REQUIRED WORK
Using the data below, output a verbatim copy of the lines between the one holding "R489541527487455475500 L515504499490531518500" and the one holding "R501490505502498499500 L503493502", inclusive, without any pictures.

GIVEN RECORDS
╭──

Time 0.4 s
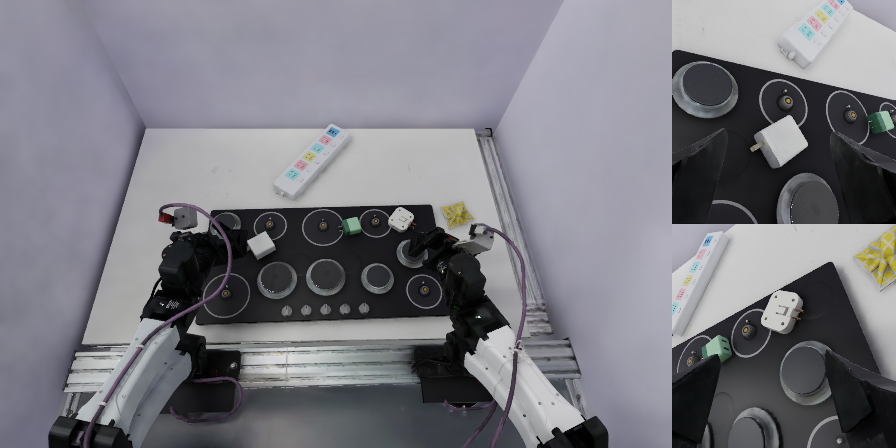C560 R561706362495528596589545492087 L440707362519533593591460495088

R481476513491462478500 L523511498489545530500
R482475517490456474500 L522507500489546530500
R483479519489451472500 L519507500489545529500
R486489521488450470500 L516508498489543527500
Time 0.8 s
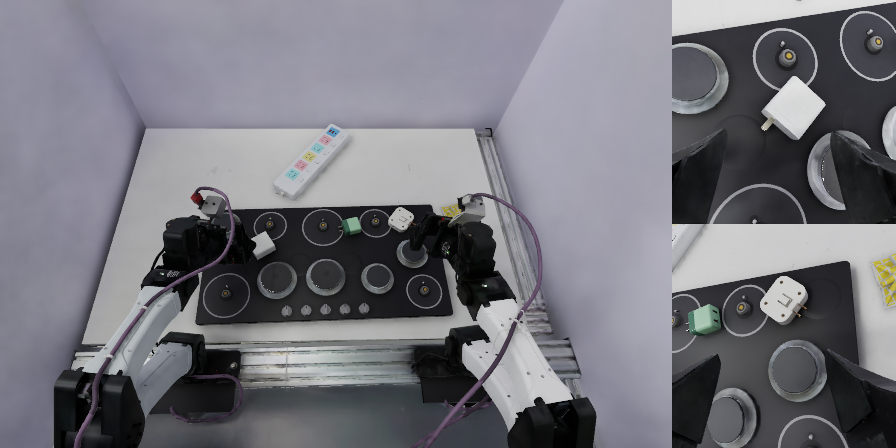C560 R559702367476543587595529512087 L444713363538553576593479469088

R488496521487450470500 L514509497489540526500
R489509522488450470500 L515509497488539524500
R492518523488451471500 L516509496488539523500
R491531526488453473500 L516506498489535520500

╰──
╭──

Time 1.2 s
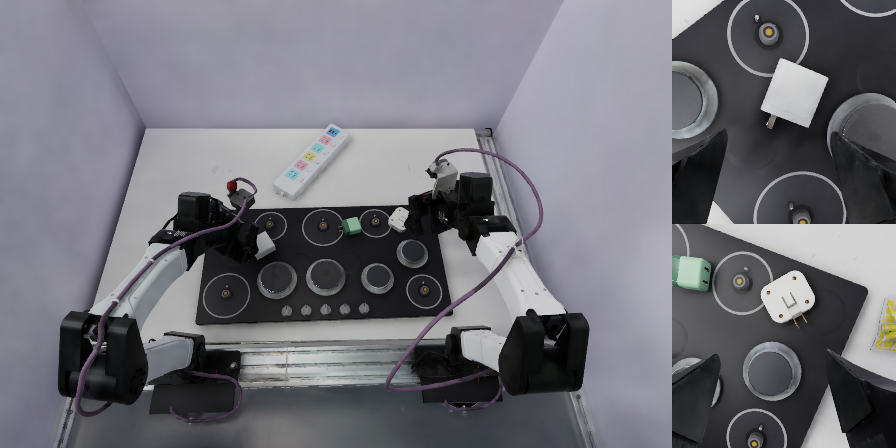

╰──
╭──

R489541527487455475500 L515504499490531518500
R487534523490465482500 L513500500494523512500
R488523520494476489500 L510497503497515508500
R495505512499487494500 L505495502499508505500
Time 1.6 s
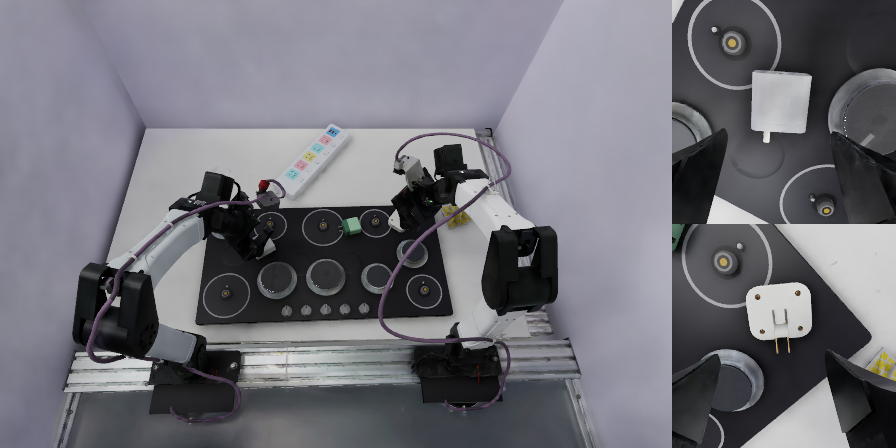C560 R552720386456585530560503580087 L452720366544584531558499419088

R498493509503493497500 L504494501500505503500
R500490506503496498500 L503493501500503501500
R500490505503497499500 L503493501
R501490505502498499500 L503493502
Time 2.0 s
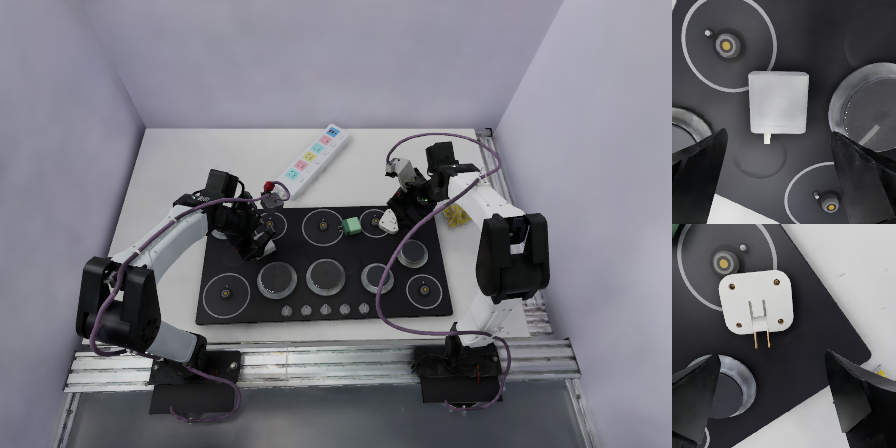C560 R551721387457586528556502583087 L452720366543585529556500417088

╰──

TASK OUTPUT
R489541527487455475500 L515504499490531518500
R487534523490465482500 L513500500494523512500
R488523520494476489500 L510497503497515508500
R495505512499487494500 L505495502499508505500
Time 1.6 s
C560 R552720386456585530560503580087 L452720366544584531558499419088

R498493509503493497500 L504494501500505503500
R500490506503496498500 L503493501500503501500
R500490505503497499500 L503493501
R501490505502498499500 L503493502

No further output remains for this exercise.